Not sure if you're a sports person, but imagine if the NBA had a franchise that was never to participate in the draft at all, and everyone kept asking why they never made the playoffs.
Joking aside, I believe the answer is to reframe the question and ask what society can do. The core problem is that nearly all of our efforts to fight poverty are designed in such a way that the less poor you are, the more you're able to benefit. I believe we need to shift our methods to prioritize the people with the deepest need, at every level.
In such a society, schools like these, which catch by far the most challenging demographics, would be by far the best resourced. The goal would be to rehabilitate these most challenged students to decreasing levels of intervention over time.
Maybe ask kids what they want to study? We all know you get further with carrots than sticks.
As for income, who knows. Surely in a world where CEOs make in hours what average people make in a year there are compensation issues.
So I think you're right that the American system should seek to have less tests and especially less standardized tests, instead relying more on the pedagogical expertise of teachers. That will be hard to accomplish because it would require somehow implementing another element of the Scandinavian system: teachers have both high competency requirements and high motivation for the field.
Scandinavian school systems
that have demonstrated good results
[...] have spent decades gradually
de-emphasizing tests and grades.
The Asian systems that have demonstrated good results emphasize tests and grades heavily.What conclusion do we draw from this? One might wonder if different demographics do well with different forms of teaching.
I guess people like to focus on schools because it ties into the idea that we're a meritocracy ("anyone will succeed, as long as they go to a decent school"). It also lessens the burden for the rest of society - we only need to think about making schools decent enough. We don't need to think about putting more resources into supporting struggling families, or reforming societal structures at the root of massive inequality.

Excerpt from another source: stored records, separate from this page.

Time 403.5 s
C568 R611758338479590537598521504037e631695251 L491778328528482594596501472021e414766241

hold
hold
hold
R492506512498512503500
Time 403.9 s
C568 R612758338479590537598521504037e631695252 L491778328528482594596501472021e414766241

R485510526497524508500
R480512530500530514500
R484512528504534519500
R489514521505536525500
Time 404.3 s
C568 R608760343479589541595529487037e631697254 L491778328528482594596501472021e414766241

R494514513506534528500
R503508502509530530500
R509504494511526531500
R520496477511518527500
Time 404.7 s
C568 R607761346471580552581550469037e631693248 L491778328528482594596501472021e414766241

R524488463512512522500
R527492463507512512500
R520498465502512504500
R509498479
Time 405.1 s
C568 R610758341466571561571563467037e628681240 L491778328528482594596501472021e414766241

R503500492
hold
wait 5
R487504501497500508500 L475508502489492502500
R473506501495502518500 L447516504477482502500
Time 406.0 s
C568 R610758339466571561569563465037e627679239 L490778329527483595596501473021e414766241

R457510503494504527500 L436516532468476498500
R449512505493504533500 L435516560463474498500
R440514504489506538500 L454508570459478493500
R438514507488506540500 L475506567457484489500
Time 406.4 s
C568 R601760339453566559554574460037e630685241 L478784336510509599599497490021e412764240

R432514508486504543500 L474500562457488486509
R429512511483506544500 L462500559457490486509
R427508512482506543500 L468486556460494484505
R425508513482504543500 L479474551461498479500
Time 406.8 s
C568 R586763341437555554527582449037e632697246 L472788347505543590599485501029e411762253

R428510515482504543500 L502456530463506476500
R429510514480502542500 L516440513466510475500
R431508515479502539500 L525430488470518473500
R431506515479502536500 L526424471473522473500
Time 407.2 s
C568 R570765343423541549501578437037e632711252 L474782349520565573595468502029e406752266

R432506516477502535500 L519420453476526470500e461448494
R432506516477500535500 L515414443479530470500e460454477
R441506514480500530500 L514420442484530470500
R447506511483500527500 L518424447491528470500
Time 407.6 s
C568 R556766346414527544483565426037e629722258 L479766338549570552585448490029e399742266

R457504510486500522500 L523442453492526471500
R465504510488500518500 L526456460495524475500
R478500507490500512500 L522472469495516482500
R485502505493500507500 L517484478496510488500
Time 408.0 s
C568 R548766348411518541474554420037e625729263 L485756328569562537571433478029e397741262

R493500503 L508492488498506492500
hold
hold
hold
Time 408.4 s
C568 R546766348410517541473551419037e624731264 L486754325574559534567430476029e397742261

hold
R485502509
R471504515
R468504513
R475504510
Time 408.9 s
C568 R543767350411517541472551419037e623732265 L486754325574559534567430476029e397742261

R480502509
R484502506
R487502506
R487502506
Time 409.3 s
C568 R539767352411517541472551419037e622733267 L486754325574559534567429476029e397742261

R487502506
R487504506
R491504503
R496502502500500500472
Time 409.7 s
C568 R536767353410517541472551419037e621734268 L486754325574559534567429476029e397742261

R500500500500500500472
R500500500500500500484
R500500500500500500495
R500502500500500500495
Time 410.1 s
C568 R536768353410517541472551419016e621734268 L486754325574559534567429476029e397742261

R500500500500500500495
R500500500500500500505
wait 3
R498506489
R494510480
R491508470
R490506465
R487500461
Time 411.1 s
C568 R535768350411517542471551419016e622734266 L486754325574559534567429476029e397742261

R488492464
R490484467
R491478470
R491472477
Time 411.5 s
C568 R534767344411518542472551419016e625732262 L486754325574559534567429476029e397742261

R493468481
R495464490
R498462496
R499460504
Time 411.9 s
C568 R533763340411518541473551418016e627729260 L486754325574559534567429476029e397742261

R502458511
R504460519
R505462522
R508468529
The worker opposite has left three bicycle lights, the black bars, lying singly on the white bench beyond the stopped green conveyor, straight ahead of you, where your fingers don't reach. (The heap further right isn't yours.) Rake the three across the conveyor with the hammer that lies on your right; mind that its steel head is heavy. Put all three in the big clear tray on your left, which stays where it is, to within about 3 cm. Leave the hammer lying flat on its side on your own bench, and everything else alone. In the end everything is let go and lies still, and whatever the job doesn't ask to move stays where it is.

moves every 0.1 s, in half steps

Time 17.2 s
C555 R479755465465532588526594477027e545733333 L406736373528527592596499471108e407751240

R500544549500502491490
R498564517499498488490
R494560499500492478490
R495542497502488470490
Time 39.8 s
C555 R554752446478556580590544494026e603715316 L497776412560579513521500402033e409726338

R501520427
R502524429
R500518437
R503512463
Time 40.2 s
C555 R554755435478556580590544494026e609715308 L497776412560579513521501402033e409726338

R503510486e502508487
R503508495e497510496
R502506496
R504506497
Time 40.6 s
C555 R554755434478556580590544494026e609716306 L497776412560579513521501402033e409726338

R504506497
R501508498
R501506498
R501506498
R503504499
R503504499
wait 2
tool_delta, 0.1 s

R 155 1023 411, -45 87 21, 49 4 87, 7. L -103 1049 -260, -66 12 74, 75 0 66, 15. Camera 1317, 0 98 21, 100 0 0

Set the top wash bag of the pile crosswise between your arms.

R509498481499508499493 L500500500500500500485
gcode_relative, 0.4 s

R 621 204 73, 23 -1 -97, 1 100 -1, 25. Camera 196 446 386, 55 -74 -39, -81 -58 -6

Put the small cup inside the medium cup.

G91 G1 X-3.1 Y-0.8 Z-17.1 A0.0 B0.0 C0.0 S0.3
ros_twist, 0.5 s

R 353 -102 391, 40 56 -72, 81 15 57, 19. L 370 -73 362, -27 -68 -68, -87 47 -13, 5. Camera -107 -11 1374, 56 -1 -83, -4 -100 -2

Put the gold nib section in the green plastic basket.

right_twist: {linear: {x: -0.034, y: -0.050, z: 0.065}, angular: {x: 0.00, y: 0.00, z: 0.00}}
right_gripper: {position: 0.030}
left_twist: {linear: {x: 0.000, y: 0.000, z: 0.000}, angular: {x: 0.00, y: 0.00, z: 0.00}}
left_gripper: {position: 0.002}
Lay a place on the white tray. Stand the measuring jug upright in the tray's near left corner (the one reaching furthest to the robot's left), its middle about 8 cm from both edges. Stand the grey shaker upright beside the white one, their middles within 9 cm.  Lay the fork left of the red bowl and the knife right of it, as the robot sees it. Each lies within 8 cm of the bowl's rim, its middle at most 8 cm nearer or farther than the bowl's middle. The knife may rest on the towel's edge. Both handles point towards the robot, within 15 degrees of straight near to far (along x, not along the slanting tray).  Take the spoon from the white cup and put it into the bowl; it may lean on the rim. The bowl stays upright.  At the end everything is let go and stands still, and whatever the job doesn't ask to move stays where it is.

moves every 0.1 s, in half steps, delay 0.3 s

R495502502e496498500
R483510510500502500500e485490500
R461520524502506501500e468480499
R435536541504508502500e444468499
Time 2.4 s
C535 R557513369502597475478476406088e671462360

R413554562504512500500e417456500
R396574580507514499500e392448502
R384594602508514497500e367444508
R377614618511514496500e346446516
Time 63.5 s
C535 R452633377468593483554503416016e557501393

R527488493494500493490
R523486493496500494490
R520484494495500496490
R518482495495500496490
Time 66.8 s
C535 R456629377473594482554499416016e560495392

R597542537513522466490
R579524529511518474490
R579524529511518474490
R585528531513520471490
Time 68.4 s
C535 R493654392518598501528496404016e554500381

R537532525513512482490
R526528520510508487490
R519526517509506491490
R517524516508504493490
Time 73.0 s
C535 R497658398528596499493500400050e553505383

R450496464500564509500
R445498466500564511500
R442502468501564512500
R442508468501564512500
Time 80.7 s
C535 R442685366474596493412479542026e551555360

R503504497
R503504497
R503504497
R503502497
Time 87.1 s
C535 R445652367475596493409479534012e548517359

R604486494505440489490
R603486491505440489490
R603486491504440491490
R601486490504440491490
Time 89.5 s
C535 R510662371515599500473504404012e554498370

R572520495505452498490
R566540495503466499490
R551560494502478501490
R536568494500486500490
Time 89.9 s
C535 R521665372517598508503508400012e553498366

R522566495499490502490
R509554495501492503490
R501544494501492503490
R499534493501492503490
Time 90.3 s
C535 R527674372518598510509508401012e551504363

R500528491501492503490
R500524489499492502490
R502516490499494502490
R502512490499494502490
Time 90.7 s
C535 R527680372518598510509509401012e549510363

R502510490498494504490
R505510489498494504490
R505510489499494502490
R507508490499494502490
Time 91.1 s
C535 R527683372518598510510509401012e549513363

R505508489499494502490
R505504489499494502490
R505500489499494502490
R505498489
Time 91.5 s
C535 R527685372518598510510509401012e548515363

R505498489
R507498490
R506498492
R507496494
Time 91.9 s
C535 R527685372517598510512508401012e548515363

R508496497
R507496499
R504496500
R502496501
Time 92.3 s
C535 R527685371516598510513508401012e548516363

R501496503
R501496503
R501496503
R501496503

After a few years of living in downtown Baltimore and similar places, I've concluded that equality of opportunity achieved through schools is a crock. My wife and I lived in a high income Baltimore neighborhood (Bolton Hill) adjacent to a very low income one (Sandtown). Our daughter went to a private pre-K. You could put a retinue of Nobel laureates on the faculty of the elementary school in Sandtown and you wouldn't be able to convince the folks in our neighborhood to send our kids there. Trying to fix society with school is like trying to wag a dog by its tail. We're talking about neighborhoods here with massive dysfunction. Where gangs literally divide up the blocks and you'd better be in one or another lest you get beat up walking to school. There are no jobs--you see men milling around the neighborhood in the middle of the day. Teachers can't fix that.
For one thing, we project the merit of parents (or lack thereof) onto their children. We do this in how we allow massive intergenerational transfers of wealth. But also, as you point out, the schools a child can attend are very dependent on who their parents are.
In Chris Hayes' excellent book, Twilight of the Elites [1], he rejects meritocracy. Not only does he reject it in practice, for reasons like those I presented, but he also rejects it even in theory. He suggests that the idea of showering people with resources that show promise is an affront to the concept that every human being has fundamental value and that all should be invested in.
Liberals, broadly speaking, do love schools. But I don't think that's for lack of concern about other issues of social justice! Perhaps you mean economic liberals (e.g. classical liberals and neoliberals)?
[1] http://www.amazon.com/Twilight-Elites-America-After-Meritocr...
Actually, liberals are far more likely to focus on the broader social justice issues with the schools as one component. It's conservatives who tend to focus on school performance in isolation (with the usual remedy being various forms of privatization.)
edit: didn't realise who I was talking to, more respect is due (or less opining on 'baltimore' and 'teaching'). I've read some of your journal.